Jiang Ning, Leach Lindsey J, Hu Xiaohua, Potokina Elena, Jia Tianye, Druka Arnis, Waugh Robbie, Kearsey Michael J, Luo Zewei W
School of Biosciences, The University of Birmingham, Edgbaston Birmingham B15 2TT, England, UK.
BMC Bioinformatics. 2008 Jun 17;9:284. doi: 10.1186/1471-2105-9-284.

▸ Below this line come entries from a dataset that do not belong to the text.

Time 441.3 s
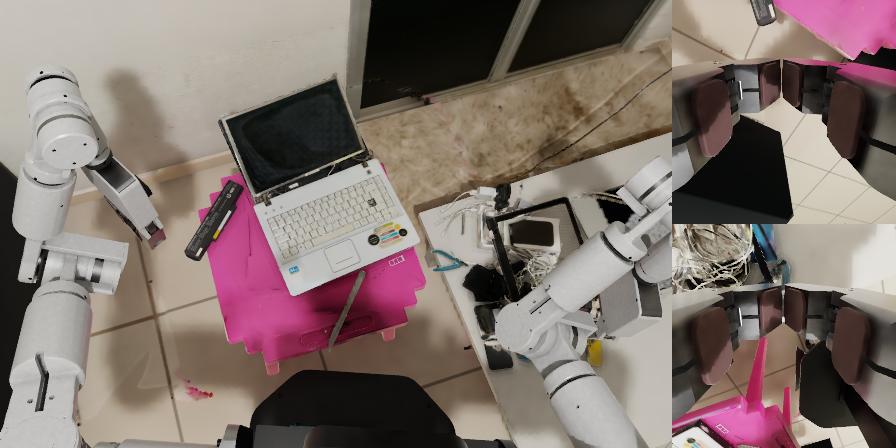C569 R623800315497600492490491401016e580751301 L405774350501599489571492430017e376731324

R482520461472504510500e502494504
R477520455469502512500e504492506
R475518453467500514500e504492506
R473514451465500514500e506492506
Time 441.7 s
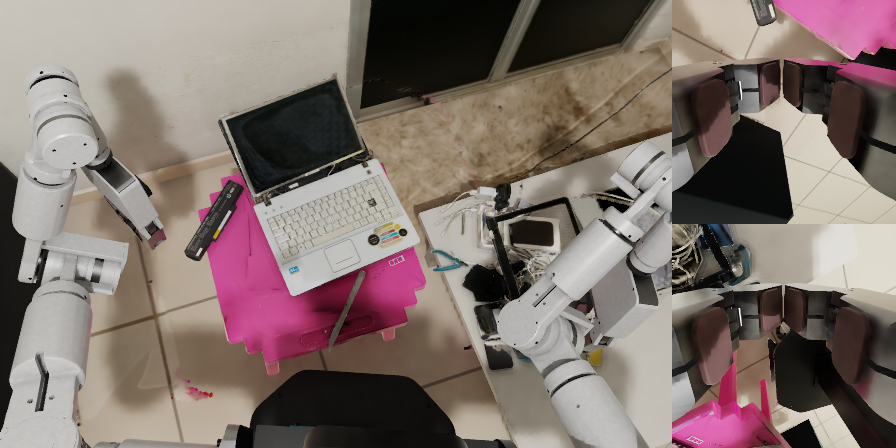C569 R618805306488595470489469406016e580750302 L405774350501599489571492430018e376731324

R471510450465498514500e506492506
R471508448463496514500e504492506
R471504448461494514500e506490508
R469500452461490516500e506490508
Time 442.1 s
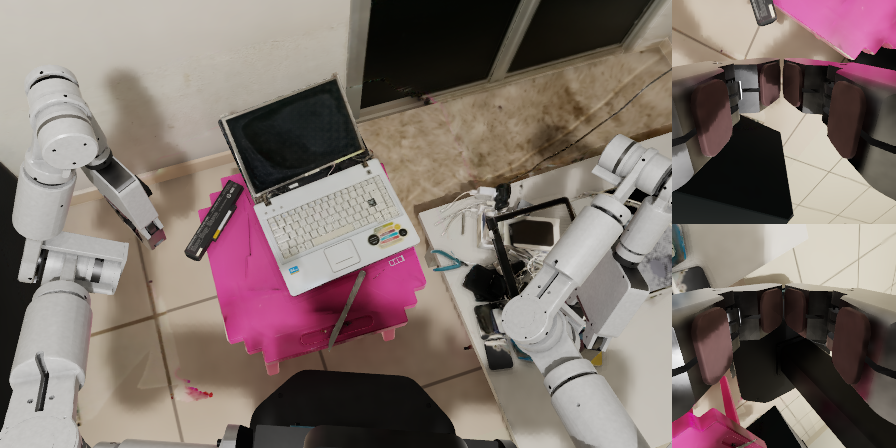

Affymetrix high density oligonucleotide expression arrays are widely used across all fields of biological research for measuring genome-wide gene expression. An important step in processing oligonucleotide microarray data is to produce a single value for the gene expression level of an RNA transcript using one of a growing number of statistical methods. The challenge for the researcher is to decide on the most appropriate method to use to address a specific biological question with a given dataset. Although several research efforts have focused on assessing performance of a few methods in evaluating gene expression from RNA hybridization experiments with different datasets, the relative merits of the methods currently available in the literature for evaluating genome-wide gene expression from Affymetrix microarray data collected from real biological experiments remain actively debated.
The present study reports a comprehensive survey of the performance of all seven commonly used methods in evaluating genome-wide gene expression from a well-designed experiment using Affymetrix microarrays. The experiment profiled eight genetically divergent barley cultivars each with three biological replicates. The dataset so obtained confers a balanced and idealized structure for the present analysis. The methods were evaluated on their sensitivity for detecting differentially expressed genes, reproducibility of expression values across replicates, and consistency in calling differentially expressed genes. The number of genes detected as differentially expressed among methods differed by a factor of two or more at a given false discovery rate (FDR) level. Moreover, we propose the use of genes containing single feature polymorphisms (SFPs) as an empirical test for comparison among methods for the ability to detect true differential gene expression on the basis that SFPs largely correspond to cis-acting expression regulators. The PDNN method demonstrated superiority over all other methods in every comparison, whilst the default Affymetrix MAS5.0 method was clearly inferior.
A comprehensive assessment of seven commonly used data extraction methods based on an extensive barley Affymetrix gene expression dataset has shown that the PDNN method has superior performance for the detection of differentially expressed genes.
Affymetrix高密度寡核苷酸表达阵列在生物学研究的各个领域被广泛用于测量全基因组基因表达。处理寡核苷酸微阵列数据的一个重要步骤是使用越来越多的统计方法之一为RNA转录本的基因表达水平生成一个单一值。研究人员面临的挑战是决定使用最合适的方法来解决给定数据集中的特定生物学问题。尽管有几项研究致力于评估少数几种方法在使用不同数据集评估RNA杂交实验中基因表达的性能,但目前文献中用于评估从真实生物学实验收集的Affymetrix微阵列数据的全基因组基因表达的方法的相对优点仍在激烈争论中。
本研究报告了对所有七种常用方法在使用Affymetrix微阵列的精心设计实验中评估全基因组基因表达性能的全面调查。该实验分析了八个遗传差异较大的大麦品种,每个品种有三个生物学重复。如此获得的数据集为当前分析赋予了平衡且理想化的结构。对这些方法在检测差异表达基因的敏感性、重复样本间表达值的可重复性以及调用差异表达基因的一致性方面进行了评估。在给定的错误发现率(FDR)水平下,不同方法检测到的差异表达基因数量相差两倍或更多。此外,我们建议使用包含单特征多态性(SFP)的基因作为一种经验测试,以比较各方法检测真正差异基因表达的能力,因为SFP在很大程度上对应于顺式作用表达调节因子。在每次比较中,PDNN方法都显示出优于所有其他方法,而默认的Affymetrix MAS5.0方法明显较差。
基于广泛的大麦Affymetrix基因表达数据集对七种常用数据提取方法进行的全面评估表明,PDNN方法在检测差异表达基因方面具有卓越性能。